While dry conditions in Central Queensland (CQ) and the Darling Downs are limiting potential for the state’s new-crop wheat, consumers in southern Queensland look assured of a ready supply of wheat and barley from NSW, where the season is off to a flying start.

Frost has caused some damage to sorghum in pockets of the Downs, and some crops are being cut for silage to supply local feedlots because their expected grain yield at 2.5t per hectare or less is around half the long-term average.

Prevailing dry conditions are seeing hopes fade for a sizeable CQ sorghum crop as it moves into its last weeks prior to desiccation and harvest.

ASX rolls with market

Stalled demand and good rain prospect cut prices of any grain market perceived too dear to clear. In ASX grain futures wheat was particularly affected.

While current crop barley was 1pc firmer this week, the current crop wheat futures price ended the week 6pc lower. The July wheat contract yesterday settled at $370/t, down $22.50/t from the $392.50/t settlement a week earlier. The July barley contract settled yesterday at $298/t, up $2/t from a week ago.

The 2021 and 2022 wheat contracts saw less severe movements. January 2021 east coast (WM) wheat yesterday closed $315/t, unchanged from a week earlier, and January 2022 yesterday settled at $318/t, up $3/t compared with a week earlier.

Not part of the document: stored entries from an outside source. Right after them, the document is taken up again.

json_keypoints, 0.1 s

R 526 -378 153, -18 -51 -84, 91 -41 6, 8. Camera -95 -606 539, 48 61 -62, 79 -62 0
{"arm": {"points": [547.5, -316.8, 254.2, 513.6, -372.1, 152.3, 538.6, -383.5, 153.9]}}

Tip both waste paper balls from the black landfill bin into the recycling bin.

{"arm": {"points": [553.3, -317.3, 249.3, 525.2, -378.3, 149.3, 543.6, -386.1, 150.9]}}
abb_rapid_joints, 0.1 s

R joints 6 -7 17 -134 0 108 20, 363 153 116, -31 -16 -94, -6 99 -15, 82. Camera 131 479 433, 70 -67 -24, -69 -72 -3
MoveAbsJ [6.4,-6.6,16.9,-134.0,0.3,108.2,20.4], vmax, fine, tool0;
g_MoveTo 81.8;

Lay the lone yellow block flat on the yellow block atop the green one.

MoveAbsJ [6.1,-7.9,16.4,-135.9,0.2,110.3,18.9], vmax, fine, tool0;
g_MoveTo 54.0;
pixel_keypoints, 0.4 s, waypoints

The barley January 2021 contract yesterday settled at $253/t. A week earlier it was $259.80/t.

Cotton pick underway soon

Cottonseed trading activity remains minimal as ginning in New South Wales is likely to get underway in earnest in the last half of May, four weeks later than normal.

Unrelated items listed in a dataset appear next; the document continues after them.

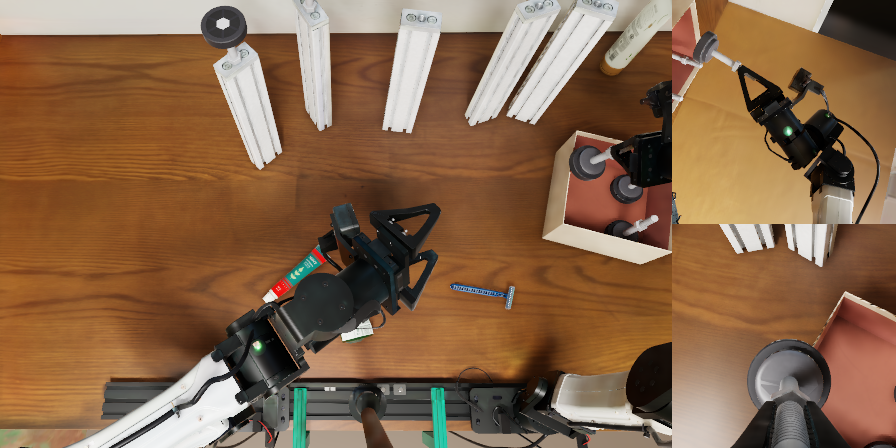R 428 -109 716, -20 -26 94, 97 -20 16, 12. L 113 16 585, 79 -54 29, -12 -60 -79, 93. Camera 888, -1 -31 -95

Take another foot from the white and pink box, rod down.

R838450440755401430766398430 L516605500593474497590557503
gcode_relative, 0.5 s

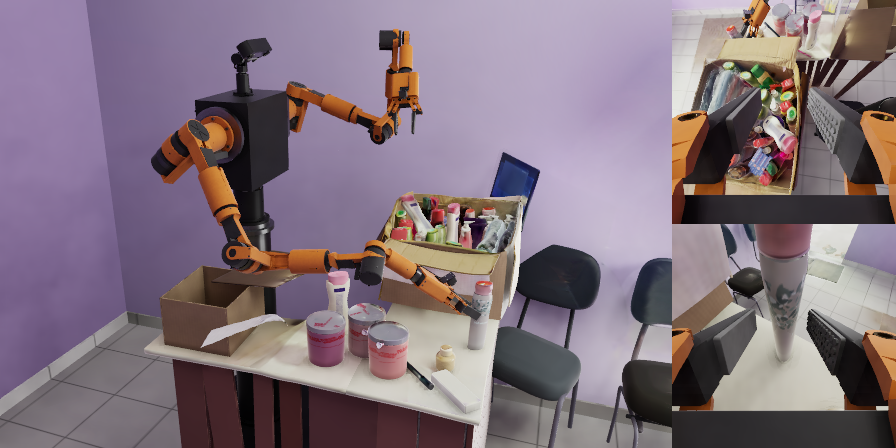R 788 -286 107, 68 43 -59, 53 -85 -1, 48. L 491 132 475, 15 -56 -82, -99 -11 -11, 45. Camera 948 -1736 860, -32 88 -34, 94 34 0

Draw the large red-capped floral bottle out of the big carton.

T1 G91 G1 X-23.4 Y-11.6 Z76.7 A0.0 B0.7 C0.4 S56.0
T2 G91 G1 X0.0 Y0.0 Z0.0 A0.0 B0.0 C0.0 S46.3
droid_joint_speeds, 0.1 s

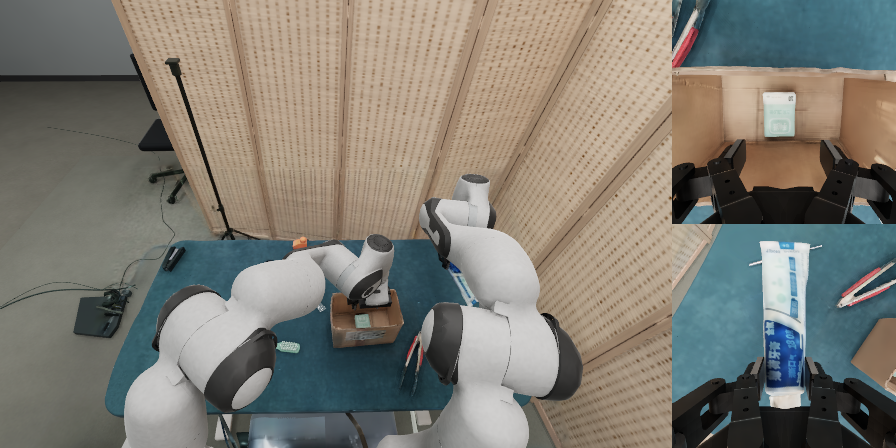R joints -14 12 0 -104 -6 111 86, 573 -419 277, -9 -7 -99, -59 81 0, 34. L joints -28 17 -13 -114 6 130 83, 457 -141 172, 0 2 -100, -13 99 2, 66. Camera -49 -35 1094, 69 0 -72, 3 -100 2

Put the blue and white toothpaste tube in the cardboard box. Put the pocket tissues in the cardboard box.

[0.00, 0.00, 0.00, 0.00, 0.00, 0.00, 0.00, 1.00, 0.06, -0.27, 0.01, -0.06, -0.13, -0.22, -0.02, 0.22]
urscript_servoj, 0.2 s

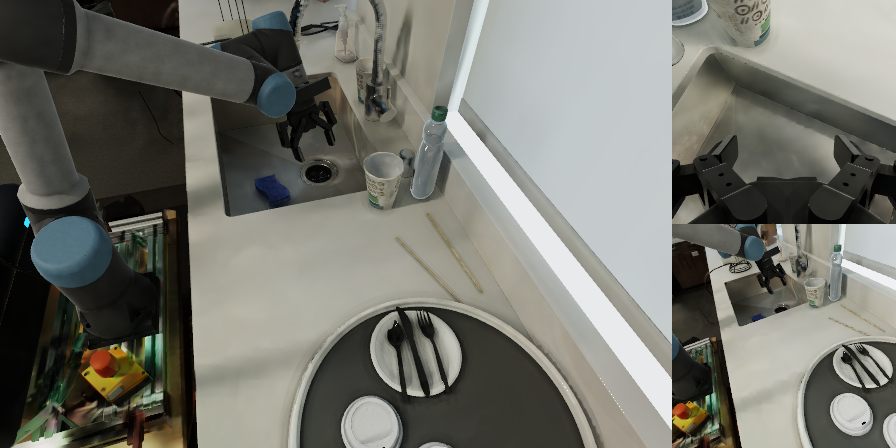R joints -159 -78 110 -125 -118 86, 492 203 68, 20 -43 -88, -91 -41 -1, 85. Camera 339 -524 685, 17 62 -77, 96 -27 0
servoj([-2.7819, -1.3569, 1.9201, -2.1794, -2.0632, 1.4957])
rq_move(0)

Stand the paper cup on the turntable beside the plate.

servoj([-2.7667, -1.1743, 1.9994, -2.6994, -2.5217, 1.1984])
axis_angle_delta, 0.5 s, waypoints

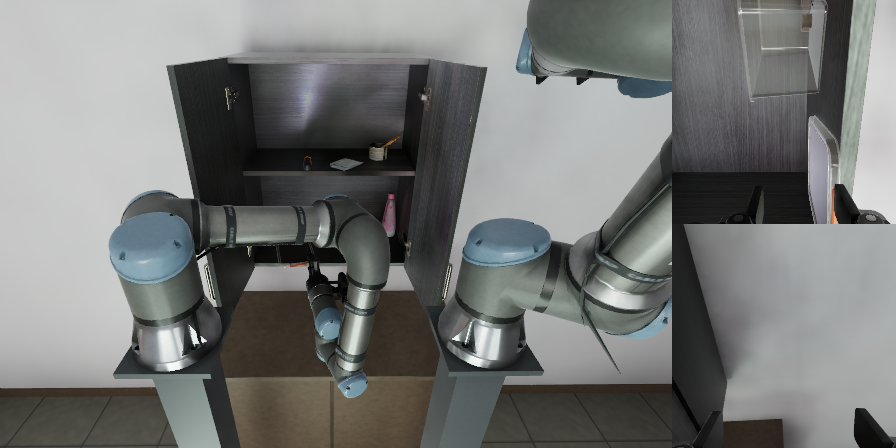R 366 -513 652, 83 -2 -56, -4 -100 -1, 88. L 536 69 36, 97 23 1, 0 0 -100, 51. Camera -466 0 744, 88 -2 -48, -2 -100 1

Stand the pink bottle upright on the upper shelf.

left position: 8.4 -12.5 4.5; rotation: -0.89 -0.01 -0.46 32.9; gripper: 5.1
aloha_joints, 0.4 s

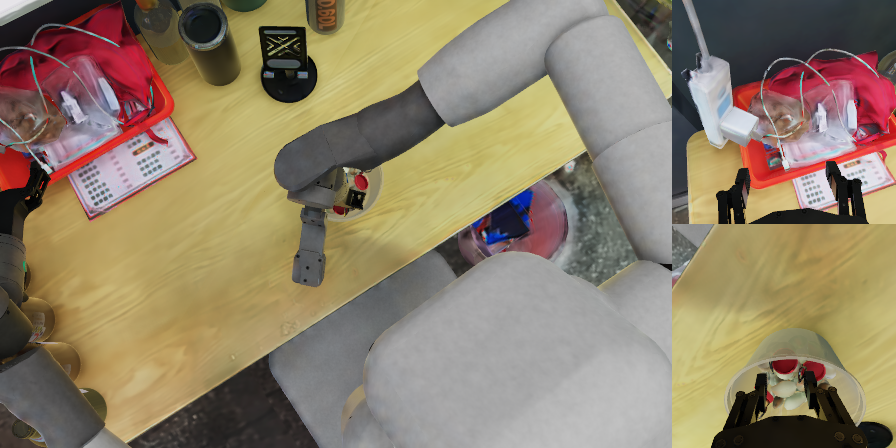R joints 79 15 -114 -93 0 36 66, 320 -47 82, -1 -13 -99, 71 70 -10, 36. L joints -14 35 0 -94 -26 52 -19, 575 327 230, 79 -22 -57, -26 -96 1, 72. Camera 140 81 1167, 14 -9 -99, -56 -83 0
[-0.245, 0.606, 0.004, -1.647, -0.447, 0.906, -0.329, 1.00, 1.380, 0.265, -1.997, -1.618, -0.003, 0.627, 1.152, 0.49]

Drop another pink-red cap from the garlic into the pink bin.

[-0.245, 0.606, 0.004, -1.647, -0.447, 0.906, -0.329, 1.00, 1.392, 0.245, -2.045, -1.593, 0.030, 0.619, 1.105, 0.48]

“Values are nominally unchanged, quoted gin period around $580/t and $590/t ex Namoi and Gwydir Valley sites, and delivered Darling Downs $620/t last half May to July,” Woodside Commodities manager Hamish Steele-Park said.

The new crop 2021 situation continues to reflect a hefty inverse, ex gin Gwydir Valley quoting $330/t gin spread.

“NSW dams are still only 15-18pc of their water storage capacity, so there’s a long way to go for a decent cotton crop to be planted in NSW this spring.”